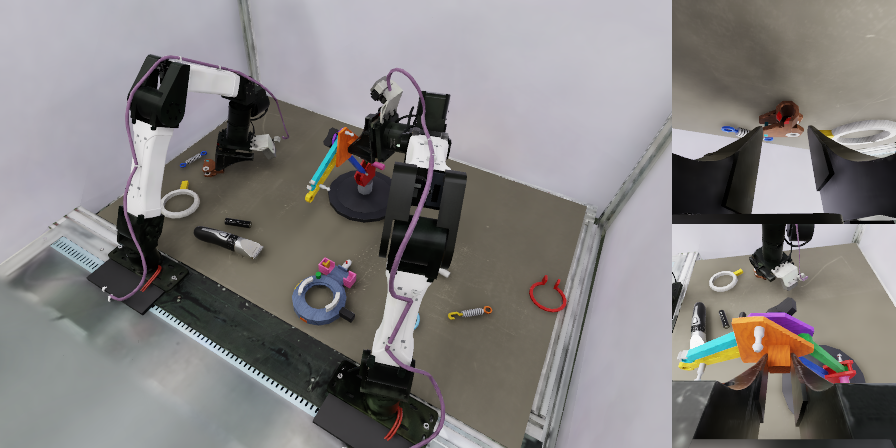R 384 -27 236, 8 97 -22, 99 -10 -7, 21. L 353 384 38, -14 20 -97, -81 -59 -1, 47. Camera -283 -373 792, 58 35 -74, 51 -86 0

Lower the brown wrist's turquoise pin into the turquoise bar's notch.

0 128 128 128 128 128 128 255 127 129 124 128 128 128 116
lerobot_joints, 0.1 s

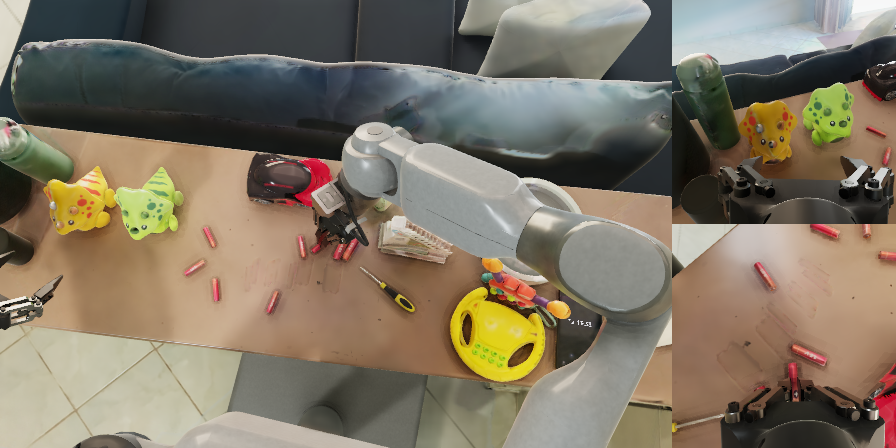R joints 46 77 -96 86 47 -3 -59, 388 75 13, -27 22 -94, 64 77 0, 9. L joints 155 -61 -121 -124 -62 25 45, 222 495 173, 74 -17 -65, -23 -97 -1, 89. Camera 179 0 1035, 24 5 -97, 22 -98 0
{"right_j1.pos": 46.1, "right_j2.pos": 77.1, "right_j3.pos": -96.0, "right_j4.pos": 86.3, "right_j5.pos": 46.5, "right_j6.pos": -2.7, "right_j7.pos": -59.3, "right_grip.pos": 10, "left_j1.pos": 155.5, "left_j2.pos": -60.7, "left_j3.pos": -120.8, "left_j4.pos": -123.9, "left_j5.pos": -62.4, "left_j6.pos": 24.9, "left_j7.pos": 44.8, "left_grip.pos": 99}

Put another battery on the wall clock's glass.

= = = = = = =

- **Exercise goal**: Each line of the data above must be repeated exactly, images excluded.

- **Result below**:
R 384 -27 236, 8 97 -22, 99 -10 -7, 21. L 353 384 38, -14 20 -97, -81 -59 -1, 47. Camera -283 -373 792, 58 35 -74, 51 -86 0

Lower the brown wrist's turquoise pin into the turquoise bar's notch.

0 128 128 128 128 128 128 255 127 129 124 128 128 128 116
lerobot_joints, 0.1 s

R joints 46 77 -96 86 47 -3 -59, 388 75 13, -27 22 -94, 64 77 0, 9. L joints 155 -61 -121 -124 -62 25 45, 222 495 173, 74 -17 -65, -23 -97 -1, 89. Camera 179 0 1035, 24 5 -97, 22 -98 0
{"right_j1.pos": 46.1, "right_j2.pos": 77.1, "right_j3.pos": -96.0, "right_j4.pos": 86.3, "right_j5.pos": 46.5, "right_j6.pos": -2.7, "right_j7.pos": -59.3, "right_grip.pos": 10, "left_j1.pos": 155.5, "left_j2.pos": -60.7, "left_j3.pos": -120.8, "left_j4.pos": -123.9, "left_j5.pos": -62.4, "left_j6.pos": 24.9, "left_j7.pos": 44.8, "left_grip.pos": 99}

Put another battery on the wall clock's glass.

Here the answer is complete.